Small Metal Objects, Back to Back Theatre, Oct 7, 2005


Small Metal Objects by Sonia Teuben 
Back to Back Theatre
Melbourne Festival
Flinders St, Station Concourse, Melbourne,  Oct 7 to 22, 2005
Reviewer: Kate Herbert on Oct 7, 2005

Small Metal Objects is a fascinating experience. The performance combines theatre with a very public form of eavesdropping.

The venue is Flinders St, Station Concourse where the audience is seated very publicly in a bank of seating facing the peak hour crowds rushing to catch their trains.

We put on a pair of headphones, under instruction from signs held up by the Stage Manager. Two voices are heard. At first it seems we are listening to a radio play.

Two men talk about their desires and needs. Gary, (Sonia Teuben) advises Steve (Simon Laherty) about his desire to find a girlfriend.

Slowly, members of the audience notice two figures standing and talking in the distance on the concourse. The dialogue seems to match up with their body language.

We are listening to their private conversation as they stand, the only still point in the Fluid, moving crowd.
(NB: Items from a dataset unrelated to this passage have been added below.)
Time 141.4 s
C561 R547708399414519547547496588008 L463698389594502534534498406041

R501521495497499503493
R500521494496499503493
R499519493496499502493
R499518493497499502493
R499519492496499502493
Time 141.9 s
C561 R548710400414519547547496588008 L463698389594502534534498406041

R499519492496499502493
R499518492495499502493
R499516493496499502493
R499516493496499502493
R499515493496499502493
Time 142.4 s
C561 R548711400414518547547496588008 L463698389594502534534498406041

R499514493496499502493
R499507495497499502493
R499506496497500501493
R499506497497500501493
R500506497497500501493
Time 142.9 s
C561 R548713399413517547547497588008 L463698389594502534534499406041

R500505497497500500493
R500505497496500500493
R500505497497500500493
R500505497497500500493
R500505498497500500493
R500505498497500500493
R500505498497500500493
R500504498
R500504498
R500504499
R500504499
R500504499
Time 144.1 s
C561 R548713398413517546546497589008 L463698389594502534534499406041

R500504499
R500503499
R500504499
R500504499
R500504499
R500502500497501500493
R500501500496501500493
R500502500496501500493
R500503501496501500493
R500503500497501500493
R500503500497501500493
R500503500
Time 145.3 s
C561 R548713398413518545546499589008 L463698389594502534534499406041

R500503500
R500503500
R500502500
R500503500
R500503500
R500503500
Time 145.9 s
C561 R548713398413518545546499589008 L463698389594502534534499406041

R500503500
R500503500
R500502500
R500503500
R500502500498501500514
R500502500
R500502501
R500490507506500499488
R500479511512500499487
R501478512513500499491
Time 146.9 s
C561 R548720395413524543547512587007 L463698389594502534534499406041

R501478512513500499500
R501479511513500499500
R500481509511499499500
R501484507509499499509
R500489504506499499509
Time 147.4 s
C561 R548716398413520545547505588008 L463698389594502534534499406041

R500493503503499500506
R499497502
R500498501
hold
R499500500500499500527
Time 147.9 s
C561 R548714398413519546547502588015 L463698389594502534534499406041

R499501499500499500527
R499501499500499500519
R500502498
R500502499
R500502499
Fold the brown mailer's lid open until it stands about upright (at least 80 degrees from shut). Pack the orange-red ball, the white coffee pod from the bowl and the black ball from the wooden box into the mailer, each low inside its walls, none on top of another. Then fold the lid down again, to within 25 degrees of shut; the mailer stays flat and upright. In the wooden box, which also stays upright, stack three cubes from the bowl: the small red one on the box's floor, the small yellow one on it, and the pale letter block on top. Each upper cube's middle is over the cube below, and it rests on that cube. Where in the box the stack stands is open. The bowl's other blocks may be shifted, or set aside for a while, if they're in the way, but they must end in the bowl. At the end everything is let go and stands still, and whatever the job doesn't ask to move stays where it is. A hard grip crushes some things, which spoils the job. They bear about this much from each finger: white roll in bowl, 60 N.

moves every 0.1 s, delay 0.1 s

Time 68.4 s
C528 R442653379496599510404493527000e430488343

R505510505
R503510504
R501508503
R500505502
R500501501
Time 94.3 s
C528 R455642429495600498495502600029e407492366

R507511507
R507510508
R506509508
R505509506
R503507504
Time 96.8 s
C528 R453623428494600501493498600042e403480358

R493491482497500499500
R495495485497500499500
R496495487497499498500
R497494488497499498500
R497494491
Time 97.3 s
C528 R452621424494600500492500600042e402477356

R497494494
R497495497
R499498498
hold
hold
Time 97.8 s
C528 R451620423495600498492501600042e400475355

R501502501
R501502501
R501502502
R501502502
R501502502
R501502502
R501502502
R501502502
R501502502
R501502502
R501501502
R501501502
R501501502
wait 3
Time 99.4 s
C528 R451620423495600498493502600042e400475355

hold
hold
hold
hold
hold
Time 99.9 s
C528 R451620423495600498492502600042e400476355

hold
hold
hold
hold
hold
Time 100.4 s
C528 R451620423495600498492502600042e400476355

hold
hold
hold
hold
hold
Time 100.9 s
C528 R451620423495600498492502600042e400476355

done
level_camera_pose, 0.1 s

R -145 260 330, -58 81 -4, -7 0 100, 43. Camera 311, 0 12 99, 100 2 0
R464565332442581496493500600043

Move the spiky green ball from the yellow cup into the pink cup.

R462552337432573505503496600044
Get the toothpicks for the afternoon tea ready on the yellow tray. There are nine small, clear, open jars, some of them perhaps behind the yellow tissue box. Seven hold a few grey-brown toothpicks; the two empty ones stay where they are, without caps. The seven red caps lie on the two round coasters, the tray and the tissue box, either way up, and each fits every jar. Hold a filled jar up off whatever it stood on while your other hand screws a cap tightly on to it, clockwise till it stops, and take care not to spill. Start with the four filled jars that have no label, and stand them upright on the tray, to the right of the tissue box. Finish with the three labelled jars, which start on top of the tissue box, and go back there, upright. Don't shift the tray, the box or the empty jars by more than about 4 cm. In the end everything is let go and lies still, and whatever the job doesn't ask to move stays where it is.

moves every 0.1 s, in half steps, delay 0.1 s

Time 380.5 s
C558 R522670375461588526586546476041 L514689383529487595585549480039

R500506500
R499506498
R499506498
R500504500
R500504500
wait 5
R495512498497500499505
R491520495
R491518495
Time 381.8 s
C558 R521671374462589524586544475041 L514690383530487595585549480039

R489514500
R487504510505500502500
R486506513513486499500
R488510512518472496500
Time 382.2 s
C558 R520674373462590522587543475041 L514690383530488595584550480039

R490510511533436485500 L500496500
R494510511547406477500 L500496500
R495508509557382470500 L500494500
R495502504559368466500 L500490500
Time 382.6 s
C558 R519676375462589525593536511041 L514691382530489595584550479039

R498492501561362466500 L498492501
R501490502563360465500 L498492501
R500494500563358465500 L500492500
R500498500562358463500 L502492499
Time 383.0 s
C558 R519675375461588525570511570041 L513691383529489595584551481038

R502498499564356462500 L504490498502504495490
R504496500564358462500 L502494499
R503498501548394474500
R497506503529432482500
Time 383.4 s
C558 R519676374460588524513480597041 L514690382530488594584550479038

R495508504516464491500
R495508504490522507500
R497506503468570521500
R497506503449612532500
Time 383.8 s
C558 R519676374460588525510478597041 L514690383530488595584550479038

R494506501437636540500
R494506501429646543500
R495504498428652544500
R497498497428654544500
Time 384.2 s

Train travellers glance at the audience and rush on. Others stare as they pass. Some stop and watch us as if we are the show and others try to discern what we are viewing. A couple of courageous ones ask us what is happening.

Some of the public on the concourse become part of the show: a woman handing out flyers, teenagers smooching, the child who delightedly runs into the audience.

Gary's phone rings. It is the voice of Alan (Jim Russell) who cautiously asks to meet Gary to buy drugs. Alan eventually appears in the crowd, a man in a business outfit. He tries to pay Gary but his deal is stymied by Gary and Steve's reticence and their unwillingness to leave the concourse to collect the goods.

Finally, Alan calls for help from his friend, Carolyn, (Genevieve Picot) a $400 per hour psychologist who resorts to abuse once she realises Steve is not going to help them buy the drugs.

The collision of fiction and reality, of actors and commuters, of theatre and train station creates a delightful mosaic of narrative. We are allowed to enter several worlds simultaneously and to muse upon the place, the people, the event and our role in it.

One final compelling moment was when the actors took a bow and the audience applauded. Suddenly, the crowd parted like the Red Sea to clear a space for what they now knew to be a performance.

Back to Back Theatre is a company comprising actors both with and without intellectual disabilities.